L’Italia vuole giocare da protagonista nei rapporti economici tra Europa e America Latina. E punta a diventare il primo partner dei Paesi del Mercosur.
A Buenos Aires, il ministro degli Esteri e vicepremier Antonio Tajani ha rilanciato con forza la strategia italiana durante l’inaugurazione della Sessione plenaria istituzionale del decimo Forum bilaterale Italia-Argentina delle piccole e medie imprese.
“L’Italia vuole essere il primo partner dei Paesi del Mercosur”, ha sottolineato Tajani, evidenziando la crescita dell’export italiano e la volontà di rafforzare ulteriormente i rapporti economici con l’area.
Italia-Mercosur, interscambio da 14,7 miliardi
I numeri confermano le potenzialità di questa strategia. Nel 2025 l’interscambio tra Italia e Paesi del Mercosur ha raggiunto i 14,7 miliardi di euro, in un quadro caratterizzato da una crescente attenzione verso le opportunità offerte dai mercati latinoamericani.

Per Tajani, l’Italia può diventare un vero punto di collegamento tra due aree strategiche.
“Intendiamo essere un ponte forte tra l’America Latina e l’Europa”, ha dichiarato il ministro, sottolineando anche l’importanza dei legami umani e delle comunità italiane e argentine che vivono nei due continenti.
Tajani: “Le nostre porte sono aperte agli argentini in Italia”
Il messaggio del ministro non riguarda soltanto export e investimenti.
Tajani ha infatti ricordato anche il forte legame tra Italia e Argentina, assicurando che “le nostre porte sono aperte a tutti gli amici argentini in Italia”.

Un rapporto che può contare su una storia comune, su profondi legami culturali e familiari e su una presenza italiana particolarmente radicata in Argentina.
Italia-Argentina, più spazio alle imprese italiane
La missione in Argentina e Brasile coinvolge oltre 90 imprese italiane, con l’organizzazione e il coordinamento di Confindustria e Ice.
Durante la visita, Tajani ha firmato inoltre due dichiarazioni congiunte con esponenti del governo argentino: una dedicata alle materie prime e l’altra alla cooperazione per l’internazionalizzazione delle imprese.

Al Forum hanno partecipato, tra gli altri, il ministro argentino degli Esteri, del Commercio internazionale e del Culto Pablo Quirno, il ministro dell’Istruzione Giuseppe Valditara, il presidente di Confindustria Emanuele Orsini, il presidente dell’Ice Matteo Zoppas e i vertici di Sace e Simest.
L’incontro con Milei: “L’amicizia con l’Argentina è una priorità”
Il rafforzamento dei rapporti economici è stato al centro anche dell’incontro tra Tajani e il presidente argentino Javier Milei.
“Abbiamo parlato per oltre un’ora con Milei per rafforzare la cooperazione economica”, ha riferito il ministro, definendo l’amicizia con l’Argentina una “priorità” per l’Italia.
L’obiettivo è aumentare la presenza delle aziende italiane nel Paese e creare nuove opportunità soprattutto per le piccole e medie imprese.

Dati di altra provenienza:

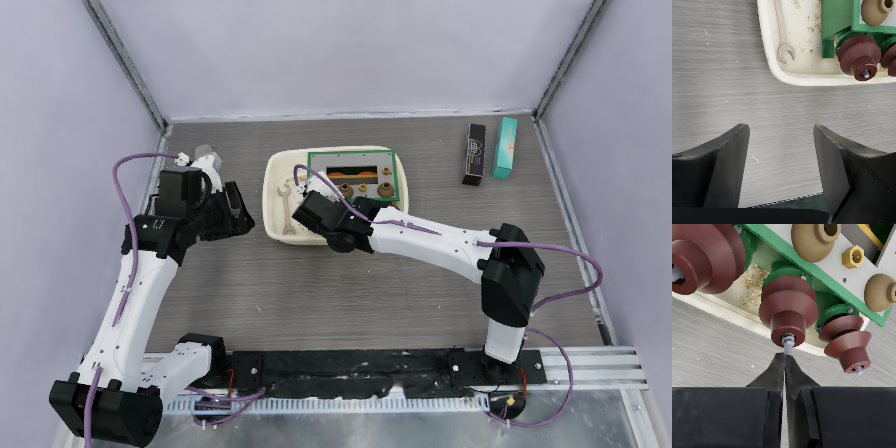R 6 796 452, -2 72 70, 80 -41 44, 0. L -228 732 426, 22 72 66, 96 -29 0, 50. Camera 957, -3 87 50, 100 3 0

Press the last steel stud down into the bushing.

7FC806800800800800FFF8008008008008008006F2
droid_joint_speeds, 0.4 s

“Ogni ambasciata deve essere una base per le imprese”
Tajani ha indicato nelle Pmi uno degli strumenti principali per consolidare la presenza italiana in Argentina.
“Dobbiamo fare molto di più per rafforzare la presenza delle aziende italiane in Argentina: è un passaggio cruciale”, ha spiegato.
E ha aggiunto che le ambasciate italiane devono diventare sempre più un punto di riferimento operativo per le imprese.
“Non perché aiutiamo i ricchi ma aiutiamo le imprese per creare posti di lavoro”, ha sottolineato il vicepremier.

È questa, dunque, la direzione indicata dal governo: più export, più investimenti, maggiore internazionalizzazione delle imprese e un rapporto sempre più stretto con l’America Latina.
Per l’Italia, il Mercosur rappresenta una grande opportunità economica e strategica. E Buenos Aires può diventare uno dei principali snodi di questa nuova stagione di cooperazione.